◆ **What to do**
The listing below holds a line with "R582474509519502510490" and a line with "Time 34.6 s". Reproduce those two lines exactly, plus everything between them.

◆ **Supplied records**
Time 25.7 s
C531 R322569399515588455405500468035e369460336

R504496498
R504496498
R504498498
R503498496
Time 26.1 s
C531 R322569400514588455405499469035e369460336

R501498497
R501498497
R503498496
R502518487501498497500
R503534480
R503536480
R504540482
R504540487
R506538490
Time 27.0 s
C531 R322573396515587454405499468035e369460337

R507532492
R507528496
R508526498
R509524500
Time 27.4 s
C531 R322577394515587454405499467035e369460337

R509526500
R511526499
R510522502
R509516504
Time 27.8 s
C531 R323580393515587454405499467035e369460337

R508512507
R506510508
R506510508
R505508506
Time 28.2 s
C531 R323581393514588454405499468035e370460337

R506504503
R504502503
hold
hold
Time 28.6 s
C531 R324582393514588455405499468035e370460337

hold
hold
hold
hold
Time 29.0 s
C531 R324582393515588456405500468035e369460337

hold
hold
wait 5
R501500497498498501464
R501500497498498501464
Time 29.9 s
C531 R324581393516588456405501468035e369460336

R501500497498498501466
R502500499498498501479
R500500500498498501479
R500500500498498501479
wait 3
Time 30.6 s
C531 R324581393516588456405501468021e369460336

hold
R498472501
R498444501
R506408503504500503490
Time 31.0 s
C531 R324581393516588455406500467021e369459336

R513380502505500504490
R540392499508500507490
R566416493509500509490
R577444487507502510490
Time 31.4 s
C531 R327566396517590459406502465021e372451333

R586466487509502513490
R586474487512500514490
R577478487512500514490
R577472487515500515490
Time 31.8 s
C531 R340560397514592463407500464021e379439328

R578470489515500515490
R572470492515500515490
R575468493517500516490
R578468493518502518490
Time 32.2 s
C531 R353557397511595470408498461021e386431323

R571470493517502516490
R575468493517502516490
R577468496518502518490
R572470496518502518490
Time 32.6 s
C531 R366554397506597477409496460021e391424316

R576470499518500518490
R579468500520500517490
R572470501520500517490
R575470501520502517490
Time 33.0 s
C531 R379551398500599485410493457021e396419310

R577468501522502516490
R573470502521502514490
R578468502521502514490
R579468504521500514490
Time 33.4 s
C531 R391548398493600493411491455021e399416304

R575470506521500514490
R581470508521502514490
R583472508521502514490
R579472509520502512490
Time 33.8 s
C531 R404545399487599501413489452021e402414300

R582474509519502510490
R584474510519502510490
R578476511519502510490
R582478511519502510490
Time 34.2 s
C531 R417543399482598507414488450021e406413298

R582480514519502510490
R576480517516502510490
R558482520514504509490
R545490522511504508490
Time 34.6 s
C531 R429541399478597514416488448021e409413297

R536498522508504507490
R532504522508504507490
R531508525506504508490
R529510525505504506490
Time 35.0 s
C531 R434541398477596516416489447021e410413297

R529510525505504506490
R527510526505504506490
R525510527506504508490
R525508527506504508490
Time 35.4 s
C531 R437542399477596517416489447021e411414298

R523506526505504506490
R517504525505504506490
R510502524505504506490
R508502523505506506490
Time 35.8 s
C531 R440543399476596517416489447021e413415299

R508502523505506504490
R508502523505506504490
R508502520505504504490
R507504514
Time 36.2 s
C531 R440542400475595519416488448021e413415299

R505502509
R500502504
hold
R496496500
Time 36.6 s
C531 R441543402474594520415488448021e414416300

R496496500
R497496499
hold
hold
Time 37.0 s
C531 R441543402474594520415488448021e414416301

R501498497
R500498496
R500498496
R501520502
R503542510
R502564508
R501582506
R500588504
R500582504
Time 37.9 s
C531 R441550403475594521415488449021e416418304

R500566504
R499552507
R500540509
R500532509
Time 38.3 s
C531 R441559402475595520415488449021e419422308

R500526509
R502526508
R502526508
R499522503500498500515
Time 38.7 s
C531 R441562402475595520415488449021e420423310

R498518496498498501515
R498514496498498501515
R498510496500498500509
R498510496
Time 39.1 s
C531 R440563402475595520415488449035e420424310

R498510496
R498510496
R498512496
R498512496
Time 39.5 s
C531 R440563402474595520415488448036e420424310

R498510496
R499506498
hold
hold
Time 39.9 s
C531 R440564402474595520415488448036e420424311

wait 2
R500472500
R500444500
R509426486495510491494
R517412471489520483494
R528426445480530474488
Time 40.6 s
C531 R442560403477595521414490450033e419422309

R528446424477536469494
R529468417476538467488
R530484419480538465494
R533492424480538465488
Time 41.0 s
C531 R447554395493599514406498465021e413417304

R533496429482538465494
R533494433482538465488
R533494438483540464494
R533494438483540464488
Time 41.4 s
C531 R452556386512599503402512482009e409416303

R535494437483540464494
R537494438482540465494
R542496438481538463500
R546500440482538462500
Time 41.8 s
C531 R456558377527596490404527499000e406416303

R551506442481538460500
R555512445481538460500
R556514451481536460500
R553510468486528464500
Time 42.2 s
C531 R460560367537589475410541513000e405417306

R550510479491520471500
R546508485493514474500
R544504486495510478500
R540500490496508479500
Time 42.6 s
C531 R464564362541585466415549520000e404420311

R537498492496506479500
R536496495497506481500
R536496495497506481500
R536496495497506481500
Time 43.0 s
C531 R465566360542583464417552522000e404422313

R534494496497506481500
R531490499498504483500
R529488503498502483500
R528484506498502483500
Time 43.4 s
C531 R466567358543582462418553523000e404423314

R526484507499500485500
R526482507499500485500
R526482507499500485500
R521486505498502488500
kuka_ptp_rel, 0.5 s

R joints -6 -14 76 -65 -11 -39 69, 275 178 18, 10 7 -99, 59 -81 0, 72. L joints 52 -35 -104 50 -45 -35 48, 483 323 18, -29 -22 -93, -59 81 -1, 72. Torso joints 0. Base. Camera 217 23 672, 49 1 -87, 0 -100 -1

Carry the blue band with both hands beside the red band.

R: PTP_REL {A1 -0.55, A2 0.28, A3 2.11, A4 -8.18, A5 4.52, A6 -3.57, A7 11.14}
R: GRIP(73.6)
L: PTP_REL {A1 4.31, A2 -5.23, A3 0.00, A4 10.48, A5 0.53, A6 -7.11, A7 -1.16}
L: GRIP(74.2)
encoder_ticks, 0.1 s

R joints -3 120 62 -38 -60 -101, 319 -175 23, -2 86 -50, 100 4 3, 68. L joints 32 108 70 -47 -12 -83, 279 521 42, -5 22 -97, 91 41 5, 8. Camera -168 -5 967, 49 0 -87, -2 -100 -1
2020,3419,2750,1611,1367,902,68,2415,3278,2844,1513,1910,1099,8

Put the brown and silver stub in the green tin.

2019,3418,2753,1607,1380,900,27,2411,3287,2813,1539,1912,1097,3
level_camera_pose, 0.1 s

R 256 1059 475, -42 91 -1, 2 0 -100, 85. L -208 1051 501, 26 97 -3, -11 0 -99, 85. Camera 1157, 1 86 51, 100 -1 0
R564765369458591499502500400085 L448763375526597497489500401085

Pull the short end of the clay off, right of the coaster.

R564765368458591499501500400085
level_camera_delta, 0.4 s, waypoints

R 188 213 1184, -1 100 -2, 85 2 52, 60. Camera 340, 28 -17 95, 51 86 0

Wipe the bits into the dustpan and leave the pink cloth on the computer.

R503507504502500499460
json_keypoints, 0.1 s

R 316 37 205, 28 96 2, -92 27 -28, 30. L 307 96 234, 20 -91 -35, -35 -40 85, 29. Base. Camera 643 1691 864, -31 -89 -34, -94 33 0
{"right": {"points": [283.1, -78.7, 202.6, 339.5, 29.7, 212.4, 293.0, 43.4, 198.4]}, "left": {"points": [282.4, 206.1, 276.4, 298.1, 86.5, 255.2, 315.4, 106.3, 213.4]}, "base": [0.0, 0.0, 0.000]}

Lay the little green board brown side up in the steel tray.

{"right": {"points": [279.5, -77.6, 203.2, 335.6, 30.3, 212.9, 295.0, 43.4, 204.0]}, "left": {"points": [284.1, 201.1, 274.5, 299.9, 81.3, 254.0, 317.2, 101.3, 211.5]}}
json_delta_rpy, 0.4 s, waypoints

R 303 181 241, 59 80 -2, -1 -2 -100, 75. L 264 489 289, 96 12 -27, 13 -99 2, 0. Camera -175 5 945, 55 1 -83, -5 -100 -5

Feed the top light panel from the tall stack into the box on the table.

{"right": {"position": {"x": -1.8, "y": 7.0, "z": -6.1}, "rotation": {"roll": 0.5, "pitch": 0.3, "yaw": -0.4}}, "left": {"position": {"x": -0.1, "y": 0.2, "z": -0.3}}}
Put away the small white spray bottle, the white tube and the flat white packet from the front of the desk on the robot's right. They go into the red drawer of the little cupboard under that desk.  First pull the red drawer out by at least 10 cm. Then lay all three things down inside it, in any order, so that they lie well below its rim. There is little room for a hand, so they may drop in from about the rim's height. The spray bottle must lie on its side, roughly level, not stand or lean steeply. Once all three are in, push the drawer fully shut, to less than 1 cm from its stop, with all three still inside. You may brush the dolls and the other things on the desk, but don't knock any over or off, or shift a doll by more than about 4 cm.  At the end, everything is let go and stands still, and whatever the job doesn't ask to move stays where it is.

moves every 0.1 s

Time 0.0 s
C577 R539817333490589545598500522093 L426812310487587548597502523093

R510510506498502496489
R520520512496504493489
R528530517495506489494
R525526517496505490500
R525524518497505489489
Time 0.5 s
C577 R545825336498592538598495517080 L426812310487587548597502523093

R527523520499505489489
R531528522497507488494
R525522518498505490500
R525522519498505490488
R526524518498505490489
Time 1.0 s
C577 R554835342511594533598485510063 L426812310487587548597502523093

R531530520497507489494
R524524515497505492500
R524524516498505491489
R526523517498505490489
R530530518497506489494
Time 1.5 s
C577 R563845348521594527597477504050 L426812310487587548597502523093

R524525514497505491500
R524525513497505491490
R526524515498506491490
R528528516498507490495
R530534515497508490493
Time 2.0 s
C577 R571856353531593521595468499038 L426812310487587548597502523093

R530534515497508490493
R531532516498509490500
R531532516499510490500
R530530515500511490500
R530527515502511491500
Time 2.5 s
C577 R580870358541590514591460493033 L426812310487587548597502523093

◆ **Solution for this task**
R582474509519502510490
R584474510519502510490
R578476511519502510490
R582478511519502510490
Time 34.2 s
C531 R417543399482598507414488450021e406413298

R582480514519502510490
R576480517516502510490
R558482520514504509490
R545490522511504508490
Time 34.6 s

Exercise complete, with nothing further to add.